Тут самое время разъяснить, какой у меня был характер. Почти такой же, как у моего брата-близнеца Игоря, но ничего общего не имел с характером сестры Даши.
Мы с Игорем позаимствовали у отца его русоголовую и голубоглазую открытость. Но этой открытостью прикрывали хитрость и фантазерство, иногда переходившие во вранье. Отец утаивал лишь военные секреты из истории фронтовых лет и профессиональные — о своей лаборатории. Мы с Игорем обожали тайны и даже к тому, что скрывать было незачем, мысленно припечатывали гриф «Совершенно секретно». Не мог я скрыть лишь своей любви к Лиде Пономаревой. Ибо любовь засекречиванию не поддается.
Даша же не изменила маме ни внешне, ни внутренне.

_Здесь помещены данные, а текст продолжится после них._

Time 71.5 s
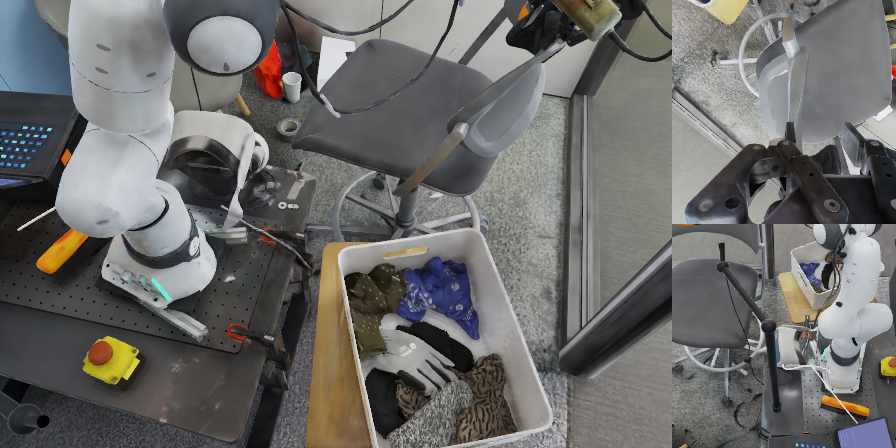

Ее нельзя было назвать маминой копией, ибо копия — нечто застывшее, сделанное с помощью ксерокса или другого копировального аппарата… Или кисти, механически повторяющей чужой замысел.

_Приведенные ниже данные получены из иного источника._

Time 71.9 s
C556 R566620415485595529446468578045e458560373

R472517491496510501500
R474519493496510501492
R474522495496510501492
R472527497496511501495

Даша была человеком не цельнометаллическим, каким был отец, а просто цельным, каким была мама. Наши же с Игорем характеры раздирались противоречиями. Даже в мелочах… К примеру, мы были охотниками скрывать и прятать, но, в отличие от Даши, прежде чем принять какое-нибудь решение, непременно советовались — друг с другом и со всем белым светом.
Любовные сомнения привели меня к Абраму Абрамовичу.
— Видишь ли, Серега… — собрав морщины на лбу, начал он. — Видишь ли, если женщина жаждет поклонения, ей нужно поклонение всех мужчин, которые встречаются на ее пути. И тем более своих одноклассников… Но это вовсе не исключает того, что любит она лишь одного из них!
Он взглянул на меня так, чтобы я не посмел усомниться, что как раз и являюсь тем самым единственно обожаемым. Гармошка разгладилась на его лбище: стало быть, он был уверен в неколебимости моих любовных позиций.
Мы охотнее всего верим в то, во что хотим верить. Я сразу согласился с Абрамом Абрамовичем.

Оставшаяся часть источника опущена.